Felizmente, os agentes de mobilização que encheram as ruas nas chamadas greves pelo clima entendem a conexão directa entre a emergência climática e o sofrimento de segmentos mais vulneráveis da sociedade. A justiça climática, que pode ser entendida como a busca pela garantia de um futuro digno para a humanidade, agora vê sua interpretação alargada para o combate aos efeitos nocivos da degradação ambiental que atinge hoje milhões de pessoas ao redor do mundo. 

O exemplo mais prático dessa mudança é a evolução da própria narrativa de Greta Thunberg e do Fridays for Future, hoje vistos como rostos do movimento climático. De uma abstracção sobre a destruição do futuro dessa e das próximas gerações, a activista vem agora focando-se em denúncias mais directas sobre um presente escondido. E passando para acção, tem promovido até financeiramente projectos que impactam positivamente de forma concreta comunidades mais afectadas.

Essa mudança promove uma virada na narrativa global sobre a emergência climática e provoca uma verdadeira “deselitização” do tema. Afinal, do que importaria ao líder indígena que vê o seu povo morrer, seja pela bala do garimpo, seja pelo vírus, ouvir sobre uma crise climática que pode, no futuro, exterminar a humanidade? Mas importa ao líder indígena saber que quem atira no seu povo é o mesmo que polui seu rio, que leva o vírus a sua aldeia e que elimina espécies inteiras do planeta — e então, aí sim, há um real interesse de colaboração e entendimento sobre as várias faces da emergência climática.

Justiça climática é justiça social. Pobres, negros, ribeirinhos, indígenas são os que hoje já enfrentam o peso dessa chamada emergência climática. Combater as alterações climáticas passa, portanto, pela luta pelos direitos indígenas, pela luta em defesa das comunidades ribeirinhas, e, naturalmente, pela luta anti-racista. 

No entanto, o aspecto social da luta contra as alterações climáticas não se resume a grupos socialmente marginalizados do sul global. Pelo contrário, é um aspecto presente sobretudo agora na Europa, que vivencia uma onda massiva de protestos anti-fósseis. Fechadas as centrais, para onde vão os trabalhadores? A luta contra essas estruturas poluentes não se deve configurar numa luta contra empregos. Não basta fechar centrais, é preciso qualificar trabalhadores e gerar os chamados empregos para o clima. Não faz parte da temática ambiental celebrar o encerramento de centrais e ignorar desempregos gerados, como faz um certo ministro. 

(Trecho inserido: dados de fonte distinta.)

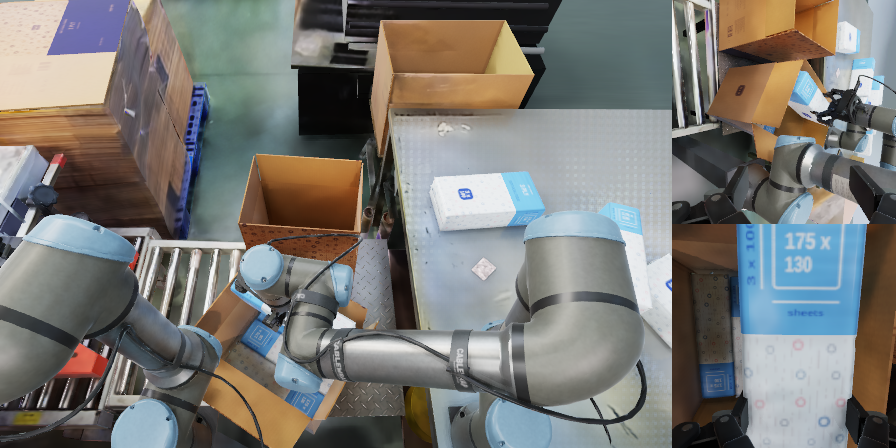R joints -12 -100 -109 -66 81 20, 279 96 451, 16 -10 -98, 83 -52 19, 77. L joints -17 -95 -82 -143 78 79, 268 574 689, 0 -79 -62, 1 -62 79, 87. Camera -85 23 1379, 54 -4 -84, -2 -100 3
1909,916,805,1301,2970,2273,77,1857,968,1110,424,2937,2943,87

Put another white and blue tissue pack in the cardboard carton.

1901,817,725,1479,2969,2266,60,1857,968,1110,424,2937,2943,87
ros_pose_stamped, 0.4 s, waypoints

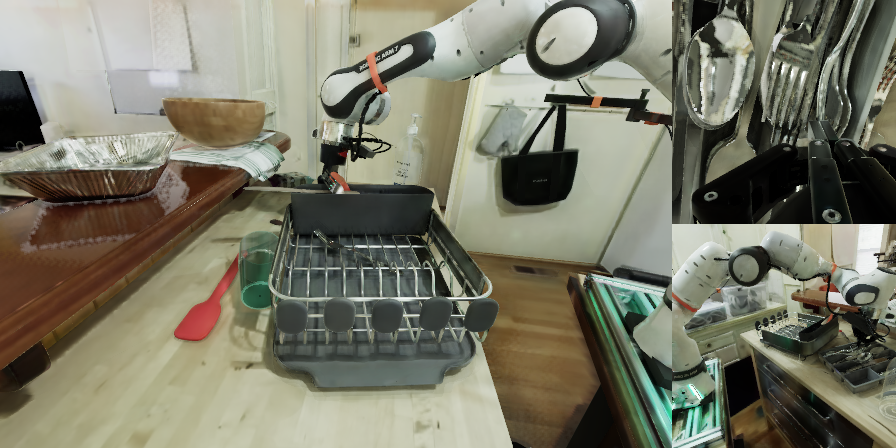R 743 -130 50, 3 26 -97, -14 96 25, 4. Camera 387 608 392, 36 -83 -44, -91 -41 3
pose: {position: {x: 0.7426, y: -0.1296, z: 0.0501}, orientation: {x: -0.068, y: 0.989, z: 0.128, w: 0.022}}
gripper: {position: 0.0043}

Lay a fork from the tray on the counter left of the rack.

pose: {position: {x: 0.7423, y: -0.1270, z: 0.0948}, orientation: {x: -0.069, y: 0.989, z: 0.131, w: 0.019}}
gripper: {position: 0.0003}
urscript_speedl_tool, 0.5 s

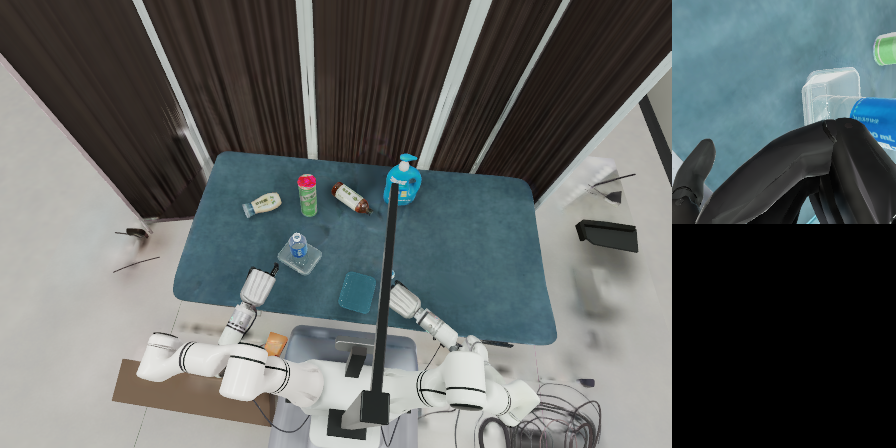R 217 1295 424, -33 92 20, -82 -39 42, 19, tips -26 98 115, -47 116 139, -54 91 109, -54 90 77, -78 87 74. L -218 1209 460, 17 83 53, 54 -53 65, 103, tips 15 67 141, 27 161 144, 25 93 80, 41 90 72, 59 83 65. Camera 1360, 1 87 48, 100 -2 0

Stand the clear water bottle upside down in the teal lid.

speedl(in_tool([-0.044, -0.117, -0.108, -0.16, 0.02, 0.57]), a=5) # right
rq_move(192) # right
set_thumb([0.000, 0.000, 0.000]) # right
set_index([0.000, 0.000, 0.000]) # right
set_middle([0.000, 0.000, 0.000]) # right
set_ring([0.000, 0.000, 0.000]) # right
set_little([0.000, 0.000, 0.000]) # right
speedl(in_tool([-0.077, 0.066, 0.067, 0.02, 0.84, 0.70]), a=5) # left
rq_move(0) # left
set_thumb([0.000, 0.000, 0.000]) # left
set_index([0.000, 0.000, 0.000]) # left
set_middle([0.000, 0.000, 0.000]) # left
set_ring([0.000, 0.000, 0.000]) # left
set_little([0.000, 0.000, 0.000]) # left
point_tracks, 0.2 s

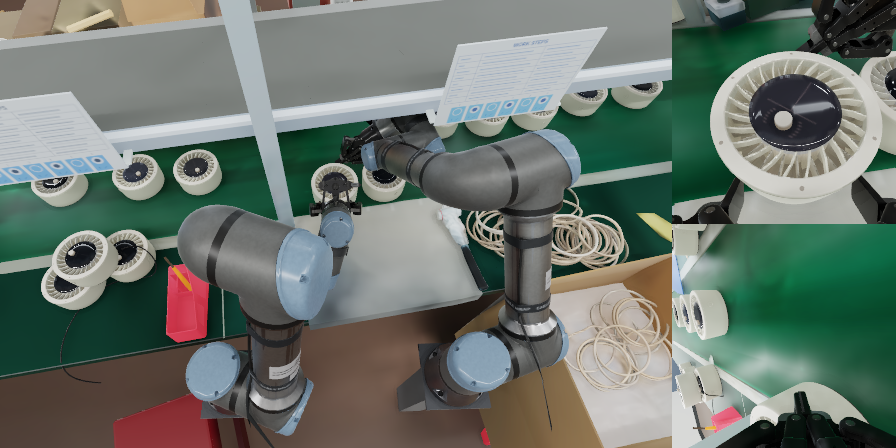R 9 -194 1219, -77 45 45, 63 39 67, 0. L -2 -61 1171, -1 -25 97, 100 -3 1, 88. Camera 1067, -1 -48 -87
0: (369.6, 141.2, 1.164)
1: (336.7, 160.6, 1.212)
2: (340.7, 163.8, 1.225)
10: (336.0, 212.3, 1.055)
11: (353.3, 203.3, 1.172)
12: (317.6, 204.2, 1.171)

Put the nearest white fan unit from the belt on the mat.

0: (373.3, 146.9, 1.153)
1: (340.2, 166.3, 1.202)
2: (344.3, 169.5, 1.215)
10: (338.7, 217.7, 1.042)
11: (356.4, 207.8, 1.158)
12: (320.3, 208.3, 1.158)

A justiça climática é uma expressão ampla e que necessita de um volumoso debate, nas ruas e na academia. Mas, decerto, é uma expressão que surge para ficar, e consolida o que foi já reconhecida como a causa mais nobre dessa geração. O movimento climático não pode ficar alheio à situação social das pessoas, sobretudo dos grupos mais marginalizados. O direito de viver dignamente, com acesso à água, energia, ar limpo é o que busca o activismo climático. Embora pouco definida, é absolutamente certo já dizer que não há justiça climática sem justiça social, e fica cada vez mais claro que também não há justiça social sem justiça climática.